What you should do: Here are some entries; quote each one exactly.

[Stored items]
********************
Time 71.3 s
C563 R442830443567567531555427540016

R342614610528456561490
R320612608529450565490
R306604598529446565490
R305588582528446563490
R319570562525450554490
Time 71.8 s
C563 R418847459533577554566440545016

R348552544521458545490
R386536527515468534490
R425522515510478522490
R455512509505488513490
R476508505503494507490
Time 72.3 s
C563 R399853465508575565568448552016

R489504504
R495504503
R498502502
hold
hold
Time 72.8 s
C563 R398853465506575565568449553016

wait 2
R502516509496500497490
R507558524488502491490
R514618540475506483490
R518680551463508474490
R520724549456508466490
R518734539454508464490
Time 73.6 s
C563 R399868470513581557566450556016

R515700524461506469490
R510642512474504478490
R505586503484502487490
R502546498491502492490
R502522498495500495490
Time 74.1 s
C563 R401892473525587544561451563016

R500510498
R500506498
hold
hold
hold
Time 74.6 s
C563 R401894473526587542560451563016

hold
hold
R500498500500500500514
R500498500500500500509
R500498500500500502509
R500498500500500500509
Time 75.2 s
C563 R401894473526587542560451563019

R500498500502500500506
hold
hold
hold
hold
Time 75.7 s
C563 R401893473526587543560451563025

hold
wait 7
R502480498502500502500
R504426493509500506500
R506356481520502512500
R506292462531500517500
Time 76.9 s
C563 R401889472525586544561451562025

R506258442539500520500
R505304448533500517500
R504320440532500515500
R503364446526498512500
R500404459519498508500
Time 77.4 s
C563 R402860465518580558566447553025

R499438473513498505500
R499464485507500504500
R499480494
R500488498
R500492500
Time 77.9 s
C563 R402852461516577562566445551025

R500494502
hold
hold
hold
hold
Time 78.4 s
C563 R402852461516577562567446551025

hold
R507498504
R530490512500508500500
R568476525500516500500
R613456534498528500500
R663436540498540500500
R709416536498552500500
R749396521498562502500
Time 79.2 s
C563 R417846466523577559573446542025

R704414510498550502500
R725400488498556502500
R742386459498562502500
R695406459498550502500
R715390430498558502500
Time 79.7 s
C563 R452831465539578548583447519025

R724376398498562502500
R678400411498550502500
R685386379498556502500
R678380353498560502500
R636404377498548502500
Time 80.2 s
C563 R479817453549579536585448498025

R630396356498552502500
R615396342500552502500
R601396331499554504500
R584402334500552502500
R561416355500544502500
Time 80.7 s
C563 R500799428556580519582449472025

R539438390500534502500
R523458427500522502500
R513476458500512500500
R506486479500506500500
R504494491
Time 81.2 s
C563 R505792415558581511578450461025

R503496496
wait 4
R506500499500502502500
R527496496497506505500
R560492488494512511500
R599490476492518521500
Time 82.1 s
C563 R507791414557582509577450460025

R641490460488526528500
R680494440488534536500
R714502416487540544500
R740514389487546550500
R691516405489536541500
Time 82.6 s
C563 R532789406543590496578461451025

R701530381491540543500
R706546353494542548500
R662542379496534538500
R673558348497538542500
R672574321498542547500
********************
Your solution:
Time 71.3 s
C563 R442830443567567531555427540016

R342614610528456561490
R320612608529450565490
R306604598529446565490
R305588582528446563490
R319570562525450554490
Time 71.8 s
C563 R418847459533577554566440545016

R348552544521458545490
R386536527515468534490
R425522515510478522490
R455512509505488513490
R476508505503494507490
Time 72.3 s
C563 R399853465508575565568448552016

R489504504
R495504503
R498502502
hold
hold
Time 72.8 s
C563 R398853465506575565568449553016

wait 2
R502516509496500497490
R507558524488502491490
R514618540475506483490
R518680551463508474490
R520724549456508466490
R518734539454508464490
Time 73.6 s
C563 R399868470513581557566450556016

R515700524461506469490
R510642512474504478490
R505586503484502487490
R502546498491502492490
R502522498495500495490
Time 74.1 s
C563 R401892473525587544561451563016

R500510498
R500506498
hold
hold
hold
Time 74.6 s
C563 R401894473526587542560451563016

hold
hold
R500498500500500500514
R500498500500500500509
R500498500500500502509
R500498500500500500509
Time 75.2 s
C563 R401894473526587542560451563019

R500498500502500500506
hold
hold
hold
hold
Time 75.7 s
C563 R401893473526587543560451563025

hold
wait 7
R502480498502500502500
R504426493509500506500
R506356481520502512500
R506292462531500517500
Time 76.9 s
C563 R401889472525586544561451562025

R506258442539500520500
R505304448533500517500
R504320440532500515500
R503364446526498512500
R500404459519498508500
Time 77.4 s
C563 R402860465518580558566447553025

R499438473513498505500
R499464485507500504500
R499480494
R500488498
R500492500
Time 77.9 s
C563 R402852461516577562566445551025

R500494502
hold
hold
hold
hold
Time 78.4 s
C563 R402852461516577562567446551025

hold
R507498504
R530490512500508500500
R568476525500516500500
R613456534498528500500
R663436540498540500500
R709416536498552500500
R749396521498562502500
Time 79.2 s
C563 R417846466523577559573446542025

R704414510498550502500
R725400488498556502500
R742386459498562502500
R695406459498550502500
R715390430498558502500
Time 79.7 s
C563 R452831465539578548583447519025

R724376398498562502500
R678400411498550502500
R685386379498556502500
R678380353498560502500
R636404377498548502500
Time 80.2 s
C563 R479817453549579536585448498025

R630396356498552502500
R615396342500552502500
R601396331499554504500
R584402334500552502500
R561416355500544502500
Time 80.7 s
C563 R500799428556580519582449472025

R539438390500534502500
R523458427500522502500
R513476458500512500500
R506486479500506500500
R504494491
Time 81.2 s
C563 R505792415558581511578450461025

R503496496
wait 4
R506500499500502502500
R527496496497506505500
R560492488494512511500
R599490476492518521500
Time 82.1 s
C563 R507791414557582509577450460025

R641490460488526528500
R680494440488534536500
R714502416487540544500
R740514389487546550500
R691516405489536541500
Time 82.6 s
C563 R532789406543590496578461451025

R701530381491540543500
R706546353494542548500
R662542379496534538500
R673558348497538542500
R672574321498542547500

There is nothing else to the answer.